Though the purpose of section 29A under the Ordinance was well intended but the net it casted was too wide. Further, if one goes into the definition of Wilful Defaulter, it covered not only the dishonest promoters but a host of other genuine promoters, KMPs and connected persons who come under this tag due to technical defaults. With the aim to streamline the provisions of Section 29A, the Insolvency and Bankruptcy Code Amendment (Ordinance) 2018 was introduced on 6th June, 2018, wherein the following amendments were implemented:

  1. The Ordinance does not disqualify the promoter from bidding for his company undergoing CIRP, as long as he is not a wilful defaulter and does not permit disqualification in any other manner, in the case of MSME.
  2. The Ordinance does not disqualify financial entities, including asset reconstruction companies (“ARC”), financial institutions functioning overseas, alternate investment funds, scheduled banks, registered foreign portfolio investors and foreign venture capital investors, who are not associated with the corporate debtor.
  3. The Ordinance does not disqualify the guarantor of a corporate debtor, unless the guarantee after enforcement remains unpaid.
  4. The Ordinance does not disqualify entities who have acquired a corporate debtor with an NPA in the past by virtue of an earlier insolvency resolution process for a period of three years.
  5. The Ordinance does not disqualify those financial creditors who are regulated but are affiliated to the corporate debtor simply due to their equity holdings resulting from a debt restructuring scheme prior to the initiation of CIRP.

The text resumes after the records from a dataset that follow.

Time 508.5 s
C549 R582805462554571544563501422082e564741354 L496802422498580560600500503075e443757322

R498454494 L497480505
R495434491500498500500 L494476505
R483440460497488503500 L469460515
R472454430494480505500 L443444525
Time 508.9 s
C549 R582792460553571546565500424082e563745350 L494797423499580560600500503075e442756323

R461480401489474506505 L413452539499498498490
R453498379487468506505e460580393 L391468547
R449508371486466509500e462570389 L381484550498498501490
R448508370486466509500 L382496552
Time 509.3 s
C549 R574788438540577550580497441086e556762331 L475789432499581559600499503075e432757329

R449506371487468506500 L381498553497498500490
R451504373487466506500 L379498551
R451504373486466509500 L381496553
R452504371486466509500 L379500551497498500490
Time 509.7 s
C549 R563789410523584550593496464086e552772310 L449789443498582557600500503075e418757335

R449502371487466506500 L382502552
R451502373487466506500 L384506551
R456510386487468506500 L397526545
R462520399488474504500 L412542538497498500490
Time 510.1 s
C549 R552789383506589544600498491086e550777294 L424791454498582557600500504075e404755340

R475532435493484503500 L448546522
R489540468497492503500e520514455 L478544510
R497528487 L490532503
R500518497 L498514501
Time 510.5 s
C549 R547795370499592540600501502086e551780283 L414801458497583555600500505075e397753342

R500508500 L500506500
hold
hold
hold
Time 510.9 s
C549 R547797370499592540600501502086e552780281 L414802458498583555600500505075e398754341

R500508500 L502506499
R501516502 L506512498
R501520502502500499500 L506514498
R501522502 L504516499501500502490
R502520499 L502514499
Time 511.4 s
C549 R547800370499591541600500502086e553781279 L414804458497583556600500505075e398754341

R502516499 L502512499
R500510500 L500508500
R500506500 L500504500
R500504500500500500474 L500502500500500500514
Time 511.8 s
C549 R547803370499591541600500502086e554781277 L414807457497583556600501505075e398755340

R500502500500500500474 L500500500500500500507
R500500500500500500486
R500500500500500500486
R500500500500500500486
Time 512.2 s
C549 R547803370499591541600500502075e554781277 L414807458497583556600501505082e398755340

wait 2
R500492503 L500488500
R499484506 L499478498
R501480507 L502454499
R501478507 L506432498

The impact of Section 29A could be seen in a few high profile cases which were in news frequently. Numetal which has the scion of the Ruia family as its helm and 25% stake being owned by the Aurora Trust of the Ruia family was disqualified from bidding for Essar Steel. ArcelorMittal was also restricted from bidding for Essar Steel as it was contended that ArcelorMittal was holding shares in companies like Uttam Galva Steel and KKS Petron whose loan account had been declared as NPA. The bidding race for Ruchi Soya is another example where the two participants Patanjali and Adani Wilmar were neck to neck till Patanjali contended that the wife of the promoter of Adani Wilmar was the daughter of the promoter of Rotomac, which is a loan defaulting entity. It is clear that in both cases the Resolution Applicant was hit by the provisions of Section 29A.

This regulatory and legislative re-engineering of IBC by introducing section 29A  and the Insolvency and Bankruptcy Code Amendment (Ordinance) 2018  have given adequate protection to genuine resolution applicants who have suffered due to macroeconomic and external factors, errors of policy, systematic fault lines in the economy and financial sector et al. This amendment has balanced the interest of all stakeholders and ensured maximisation of the value of assets of the Corporate Debtor in line with the scope and object of the Code.